Breve cronachetta “differita” dal Vinitaly 2025 – Padiglione Trentino
Una scossa al vino naturale che molti non vogliono sentire
Nel cuore della fiera, la scheggia cortese.
La solita babele di etichette ripetute, barbe curate col pettine di legno d’ulivo – ma pur sempre firmato – e quel lieve profumo di lieviti selezionati che ti si attacca alle narici come l’odore persistente che ti assale non appena osi entrare nei negozi in una nota “firm green” britannica di shampoo e cosmetici ipernaturali.

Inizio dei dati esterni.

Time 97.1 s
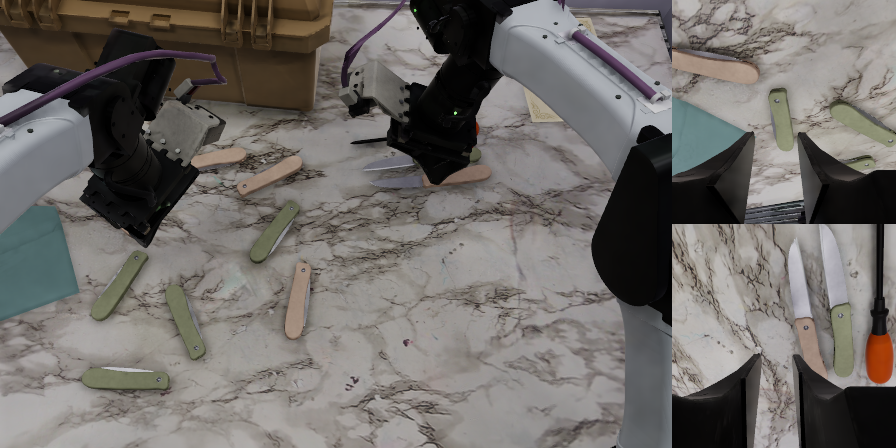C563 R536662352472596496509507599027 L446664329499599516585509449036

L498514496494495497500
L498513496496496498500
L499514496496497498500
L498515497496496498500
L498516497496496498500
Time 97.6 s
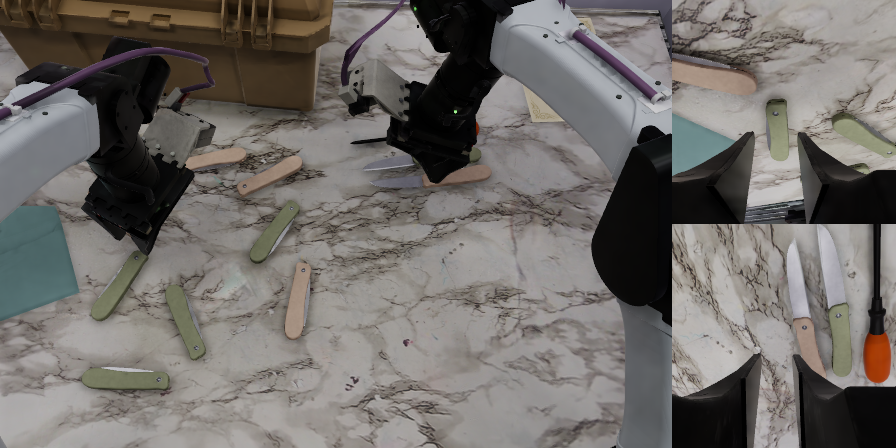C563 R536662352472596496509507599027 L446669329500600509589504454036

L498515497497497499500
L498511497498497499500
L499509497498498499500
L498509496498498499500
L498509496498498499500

Poi, come una quieta scheggia impazzita (ma di gran gentilezza e chiara professionalità), eccolo lì: Nicola Biasi. Un enologo – aggiungo e preciso, non naturale.

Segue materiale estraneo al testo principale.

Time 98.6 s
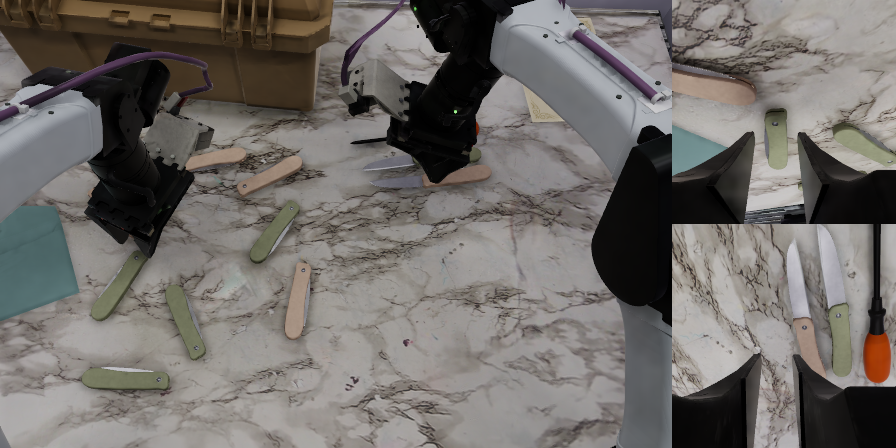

Ma attenzione: Biasi è uno che ci crede, che non gioca a fare lo sciamano , che non si profuma di terroir mentre versa solfiti col contagocce. È uno che il vino lo pensa, lo fa, lo racconta – senza avvelenare vigne o cantine di robaccia, senza vestire la chimica da progresso o la biodinamica da fede.
Un professionista serio, tecnico, competente, che non ha bisogno di travestirsi da artigiano per convincere nessuno.

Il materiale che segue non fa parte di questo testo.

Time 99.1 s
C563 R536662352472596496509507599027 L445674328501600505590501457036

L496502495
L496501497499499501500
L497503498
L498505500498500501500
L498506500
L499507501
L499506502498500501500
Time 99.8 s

Parlarci è come aprire una finestra in una cantina chiusa da vent’anni. E l’aria che entra si chiama PIWI. Piaccia o meno.
Cosa sono i PIWI, e perché danno fastidio
No, non è un acronimo per vini vegani con vibrazioni cosmiche e esoterismi a buon mercato.
PIWI sta per Pilzwiderstandsfähige Rebsorten, ovvero vitigni resistenti ai funghi. Roba vera, roba da futuro.
Vitigni ibridi (no, non incroci intraspecifici alla maniera dell’Incrocio Manzoni), creati per non collassare sotto le canoniche sciagure del vigneto moderno: peronospora, oidio, botrite, marciumi, vendette divine e cambiamento climatico incluso.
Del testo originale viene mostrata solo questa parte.